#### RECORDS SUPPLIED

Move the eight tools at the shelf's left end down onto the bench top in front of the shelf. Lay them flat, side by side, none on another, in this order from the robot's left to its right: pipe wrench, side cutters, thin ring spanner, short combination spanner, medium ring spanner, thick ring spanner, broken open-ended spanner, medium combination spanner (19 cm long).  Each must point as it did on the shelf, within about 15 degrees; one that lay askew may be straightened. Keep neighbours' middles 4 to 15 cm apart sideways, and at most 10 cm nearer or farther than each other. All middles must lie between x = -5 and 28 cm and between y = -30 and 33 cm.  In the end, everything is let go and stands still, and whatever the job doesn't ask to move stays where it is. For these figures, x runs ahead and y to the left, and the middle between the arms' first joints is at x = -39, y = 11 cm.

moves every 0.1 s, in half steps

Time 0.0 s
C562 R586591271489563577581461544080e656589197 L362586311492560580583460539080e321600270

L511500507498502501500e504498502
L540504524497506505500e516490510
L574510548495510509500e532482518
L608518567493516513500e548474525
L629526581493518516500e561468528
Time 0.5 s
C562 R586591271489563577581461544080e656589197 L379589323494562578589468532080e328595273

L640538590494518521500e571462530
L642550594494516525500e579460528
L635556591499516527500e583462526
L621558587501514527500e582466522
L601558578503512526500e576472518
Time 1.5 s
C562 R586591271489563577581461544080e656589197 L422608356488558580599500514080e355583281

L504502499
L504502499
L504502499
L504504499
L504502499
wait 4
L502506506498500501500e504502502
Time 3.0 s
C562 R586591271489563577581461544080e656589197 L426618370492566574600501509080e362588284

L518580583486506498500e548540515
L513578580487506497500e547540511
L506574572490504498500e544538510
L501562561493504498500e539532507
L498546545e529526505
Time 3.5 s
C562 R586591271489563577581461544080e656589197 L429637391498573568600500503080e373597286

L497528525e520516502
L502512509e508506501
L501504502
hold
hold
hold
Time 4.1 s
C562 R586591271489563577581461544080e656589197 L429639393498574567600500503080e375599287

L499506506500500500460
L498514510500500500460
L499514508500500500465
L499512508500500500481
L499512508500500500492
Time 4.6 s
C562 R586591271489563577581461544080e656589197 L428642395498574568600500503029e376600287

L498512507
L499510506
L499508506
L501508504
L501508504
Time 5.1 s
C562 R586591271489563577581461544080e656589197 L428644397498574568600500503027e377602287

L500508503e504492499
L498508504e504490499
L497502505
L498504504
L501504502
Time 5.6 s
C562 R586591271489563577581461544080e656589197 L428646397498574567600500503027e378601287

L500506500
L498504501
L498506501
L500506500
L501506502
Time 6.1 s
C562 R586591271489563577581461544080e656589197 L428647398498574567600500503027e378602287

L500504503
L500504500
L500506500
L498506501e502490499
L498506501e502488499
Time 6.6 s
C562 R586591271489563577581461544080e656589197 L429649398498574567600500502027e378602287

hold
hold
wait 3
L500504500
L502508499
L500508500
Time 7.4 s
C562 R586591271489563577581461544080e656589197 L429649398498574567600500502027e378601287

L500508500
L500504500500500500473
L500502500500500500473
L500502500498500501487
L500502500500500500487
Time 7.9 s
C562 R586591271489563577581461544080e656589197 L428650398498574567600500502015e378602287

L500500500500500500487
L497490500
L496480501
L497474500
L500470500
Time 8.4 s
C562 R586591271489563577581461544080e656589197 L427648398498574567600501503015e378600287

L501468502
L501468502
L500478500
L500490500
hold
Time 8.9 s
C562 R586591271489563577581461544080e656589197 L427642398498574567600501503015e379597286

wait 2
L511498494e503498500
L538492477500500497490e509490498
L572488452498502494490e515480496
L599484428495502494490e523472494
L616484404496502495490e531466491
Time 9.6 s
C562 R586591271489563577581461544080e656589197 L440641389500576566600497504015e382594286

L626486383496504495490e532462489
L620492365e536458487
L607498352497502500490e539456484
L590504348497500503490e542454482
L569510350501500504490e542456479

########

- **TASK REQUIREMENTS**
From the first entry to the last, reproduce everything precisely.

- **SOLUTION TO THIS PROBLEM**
Move the eight tools at the shelf's left end down onto the bench top in front of the shelf. Lay them flat, side by side, none on another, in this order from the robot's left to its right: pipe wrench, side cutters, thin ring spanner, short combination spanner, medium ring spanner, thick ring spanner, broken open-ended spanner, medium combination spanner (19 cm long).  Each must point as it did on the shelf, within about 15 degrees; one that lay askew may be straightened. Keep neighbours' middles 4 to 15 cm apart sideways, and at most 10 cm nearer or farther than each other. All middles must lie between x = -5 and 28 cm and between y = -30 and 33 cm.  In the end, everything is let go and stands still, and whatever the job doesn't ask to move stays where it is. For these figures, x runs ahead and y to the left, and the middle between the arms' first joints is at x = -39, y = 11 cm.

moves every 0.1 s, in half steps

Time 0.0 s
C562 R586591271489563577581461544080e656589197 L362586311492560580583460539080e321600270

L511500507498502501500e504498502
L540504524497506505500e516490510
L574510548495510509500e532482518
L608518567493516513500e548474525
L629526581493518516500e561468528
Time 0.5 s
C562 R586591271489563577581461544080e656589197 L379589323494562578589468532080e328595273

L640538590494518521500e571462530
L642550594494516525500e579460528
L635556591499516527500e583462526
L621558587501514527500e582466522
L601558578503512526500e576472518
Time 1.5 s
C562 R586591271489563577581461544080e656589197 L422608356488558580599500514080e355583281

L504502499
L504502499
L504502499
L504504499
L504502499
wait 4
L502506506498500501500e504502502
Time 3.0 s
C562 R586591271489563577581461544080e656589197 L426618370492566574600501509080e362588284

L518580583486506498500e548540515
L513578580487506497500e547540511
L506574572490504498500e544538510
L501562561493504498500e539532507
L498546545e529526505
Time 3.5 s
C562 R586591271489563577581461544080e656589197 L429637391498573568600500503080e373597286

L497528525e520516502
L502512509e508506501
L501504502
hold
hold
hold
Time 4.1 s
C562 R586591271489563577581461544080e656589197 L429639393498574567600500503080e375599287

L499506506500500500460
L498514510500500500460
L499514508500500500465
L499512508500500500481
L499512508500500500492
Time 4.6 s
C562 R586591271489563577581461544080e656589197 L428642395498574568600500503029e376600287

L498512507
L499510506
L499508506
L501508504
L501508504
Time 5.1 s
C562 R586591271489563577581461544080e656589197 L428644397498574568600500503027e377602287

L500508503e504492499
L498508504e504490499
L497502505
L498504504
L501504502
Time 5.6 s
C562 R586591271489563577581461544080e656589197 L428646397498574567600500503027e378601287

L500506500
L498504501
L498506501
L500506500
L501506502
Time 6.1 s
C562 R586591271489563577581461544080e656589197 L428647398498574567600500503027e378602287

L500504503
L500504500
L500506500
L498506501e502490499
L498506501e502488499
Time 6.6 s
C562 R586591271489563577581461544080e656589197 L429649398498574567600500502027e378602287

hold
hold
wait 3
L500504500
L502508499
L500508500
Time 7.4 s
C562 R586591271489563577581461544080e656589197 L429649398498574567600500502027e378601287

L500508500
L500504500500500500473
L500502500500500500473
L500502500498500501487
L500502500500500500487
Time 7.9 s
C562 R586591271489563577581461544080e656589197 L428650398498574567600500502015e378602287

L500500500500500500487
L497490500
L496480501
L497474500
L500470500
Time 8.4 s
C562 R586591271489563577581461544080e656589197 L427648398498574567600501503015e378600287

L501468502
L501468502
L500478500
L500490500
hold
Time 8.9 s
C562 R586591271489563577581461544080e656589197 L427642398498574567600501503015e379597286

wait 2
L511498494e503498500
L538492477500500497490e509490498
L572488452498502494490e515480496
L599484428495502494490e523472494
L616484404496502495490e531466491
Time 9.6 s
C562 R586591271489563577581461544080e656589197 L440641389500576566600497504015e382594286

L626486383496504495490e532462489
L620492365e536458487
L607498352497502500490e539456484
L590504348497500503490e542454482
L569510350501500504490e542456479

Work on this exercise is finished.